Questo è un “brutto presentimento” molto diffuso tra la popolazione, specialmente in Sicilia e Calabria. Queste regioni, purtroppo, hanno una lunga e triste storia di “grandi opere” iniziate con grandi proclami e poi mai portate a termine; o completate con ritardi biblici e con un aumento spropositato dei costi. Il timore, quindi, è che il Ponte sullo Stretto possa diventare la “madre (o il padre, come dice il testo fonte) di tutte le incompiute”italiane. Lo scenario peggiore, secondo molti, sarebbe proprio questo: che i lavori vengano iniziati, che il territorio venga stravolto dagli espropri e dai cantieri, e che poi, per mancanza di fondi, per problemi tecnici o per altre ragioni, l’opera resti un moncone incompiuto.

Come rispondono a questo timore i progettisti e i responsabili della società Stretto di Messina Spa?

La loro risposta è netta: “È un rischio che non vogliamo neanche immaginare“.

Essi assicurano che, a differenza di molti altri grandi progetti italiani del passato (spesso partiti senza una copertura finanziaria completa o con stime di costo irrealistiche), per il Ponte sullo Stretto esiste già la copertura dell’intero fabbisogno finanziario necessario per la sua completa realizzazione.

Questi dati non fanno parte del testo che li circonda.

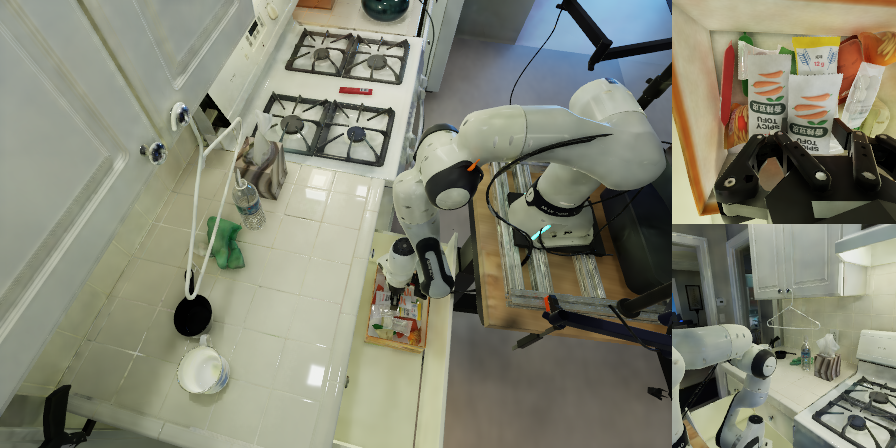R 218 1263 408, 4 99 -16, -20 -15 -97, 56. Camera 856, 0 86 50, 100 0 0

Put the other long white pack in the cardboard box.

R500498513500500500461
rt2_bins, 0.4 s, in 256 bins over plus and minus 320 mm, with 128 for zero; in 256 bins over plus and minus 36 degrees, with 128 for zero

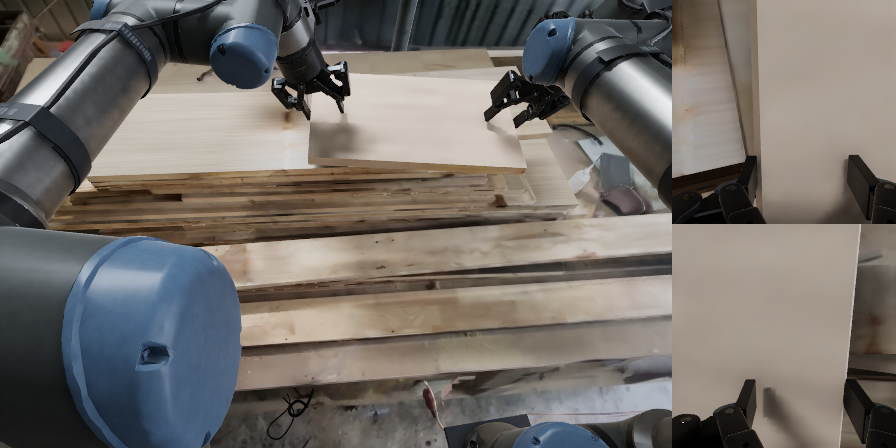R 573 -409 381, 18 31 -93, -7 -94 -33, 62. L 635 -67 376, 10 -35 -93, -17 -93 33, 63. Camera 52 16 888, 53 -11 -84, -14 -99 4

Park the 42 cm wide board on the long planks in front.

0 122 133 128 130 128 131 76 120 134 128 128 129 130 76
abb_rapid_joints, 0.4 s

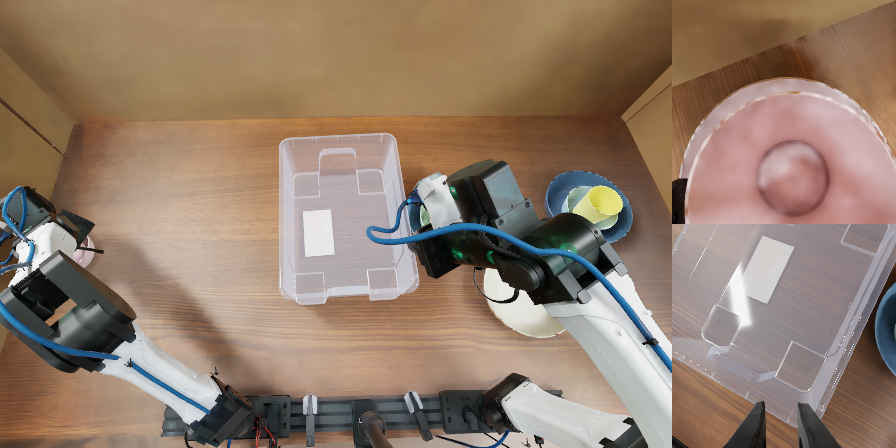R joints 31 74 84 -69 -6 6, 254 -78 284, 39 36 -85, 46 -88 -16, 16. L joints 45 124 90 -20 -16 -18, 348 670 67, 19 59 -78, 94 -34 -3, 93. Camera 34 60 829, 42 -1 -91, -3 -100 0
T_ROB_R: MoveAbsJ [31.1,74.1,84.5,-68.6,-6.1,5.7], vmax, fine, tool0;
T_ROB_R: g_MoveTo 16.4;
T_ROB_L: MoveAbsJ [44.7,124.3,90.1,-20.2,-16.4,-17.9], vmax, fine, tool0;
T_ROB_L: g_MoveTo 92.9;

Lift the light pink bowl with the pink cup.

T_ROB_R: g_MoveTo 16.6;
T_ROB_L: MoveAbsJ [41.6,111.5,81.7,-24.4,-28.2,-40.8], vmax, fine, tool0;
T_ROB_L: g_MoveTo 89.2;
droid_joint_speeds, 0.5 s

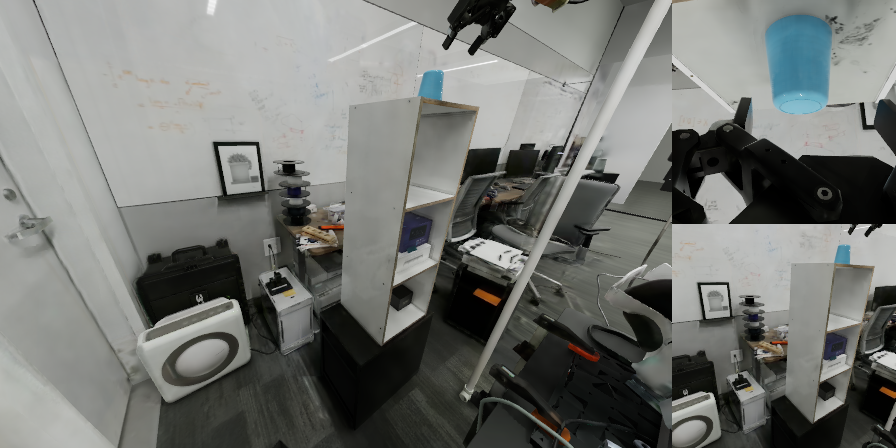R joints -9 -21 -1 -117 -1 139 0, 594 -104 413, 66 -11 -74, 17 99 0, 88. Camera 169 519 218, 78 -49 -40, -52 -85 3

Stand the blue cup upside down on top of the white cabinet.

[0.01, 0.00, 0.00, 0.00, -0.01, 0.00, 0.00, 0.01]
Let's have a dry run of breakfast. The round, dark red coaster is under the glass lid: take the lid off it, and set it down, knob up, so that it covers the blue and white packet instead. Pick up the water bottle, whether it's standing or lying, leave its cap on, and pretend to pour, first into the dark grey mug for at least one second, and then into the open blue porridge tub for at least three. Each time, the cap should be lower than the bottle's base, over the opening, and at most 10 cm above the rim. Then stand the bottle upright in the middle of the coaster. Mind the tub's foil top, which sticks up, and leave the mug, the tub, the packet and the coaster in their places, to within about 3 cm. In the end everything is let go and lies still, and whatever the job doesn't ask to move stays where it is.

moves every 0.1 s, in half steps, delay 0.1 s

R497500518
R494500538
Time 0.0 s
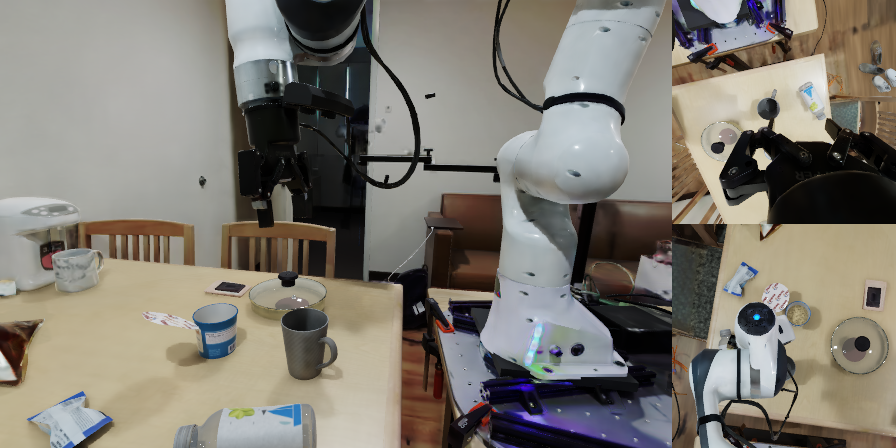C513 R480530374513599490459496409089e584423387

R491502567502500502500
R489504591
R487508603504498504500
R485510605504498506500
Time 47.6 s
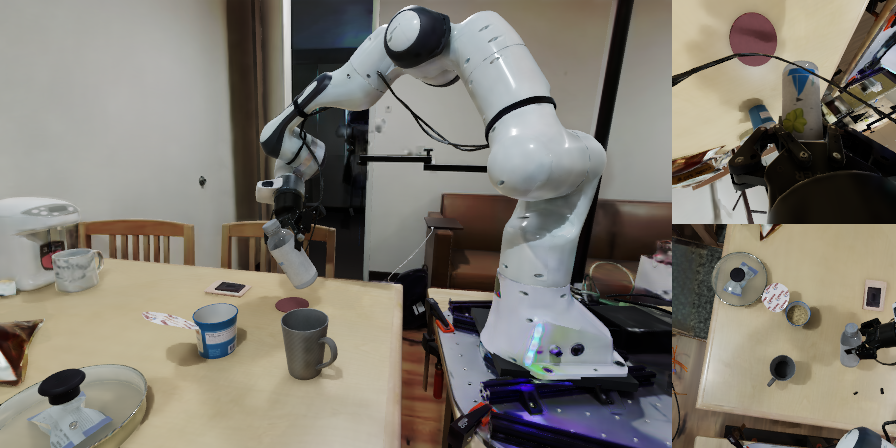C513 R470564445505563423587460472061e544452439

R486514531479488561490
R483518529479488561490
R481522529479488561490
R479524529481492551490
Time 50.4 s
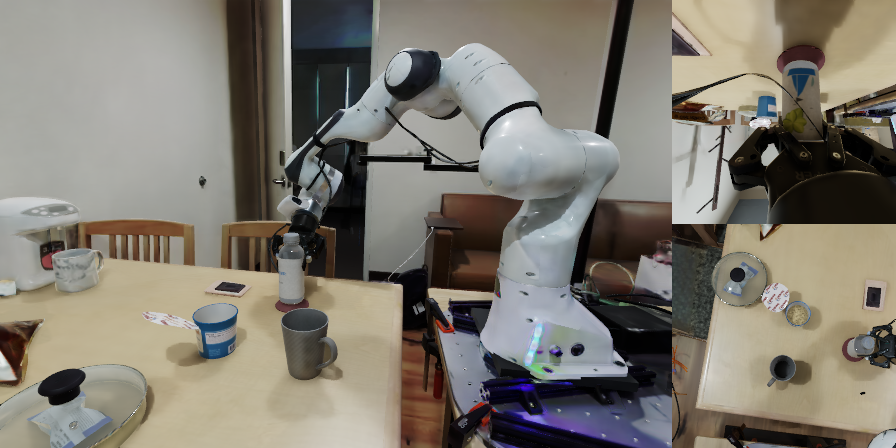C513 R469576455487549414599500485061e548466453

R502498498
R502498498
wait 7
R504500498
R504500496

Si parla di una cifra imponente: dodici miliardi di euro. Questi fondi, secondo quanto affermato, sarebbero stati già stanziati e garantiti dalla Legge Finanziaria (Legge di Bilancio) del 2023.

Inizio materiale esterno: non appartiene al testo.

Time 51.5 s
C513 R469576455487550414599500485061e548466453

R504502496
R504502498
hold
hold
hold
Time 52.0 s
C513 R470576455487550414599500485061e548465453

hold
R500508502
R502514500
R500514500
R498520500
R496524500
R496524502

Un ulteriore elemento di garanzia, sempre secondo i proponenti, risiede nel fatto che, nel momento in cui il Cipess (il Comitato Interministeriale per la Programmazione Economica e lo Sviluppo Sostenibile), dopo aver completato l’iter della Valutazione di Impatto Ambientale (VIA) e aver ricevuto tutti i pareri necessari, dovesse approvare il progetto definitivo del Ponte, contestualmente a tale approvazione progettuale verrebbe approvato anche il piano finanziario dettagliato per l’intero fabbisogno dell’opera. Questo dovrebbe, in teoria, assicurare la disponibilità continua dei fondi necessari per tutte le fasi di realizzazione, fino al completamento.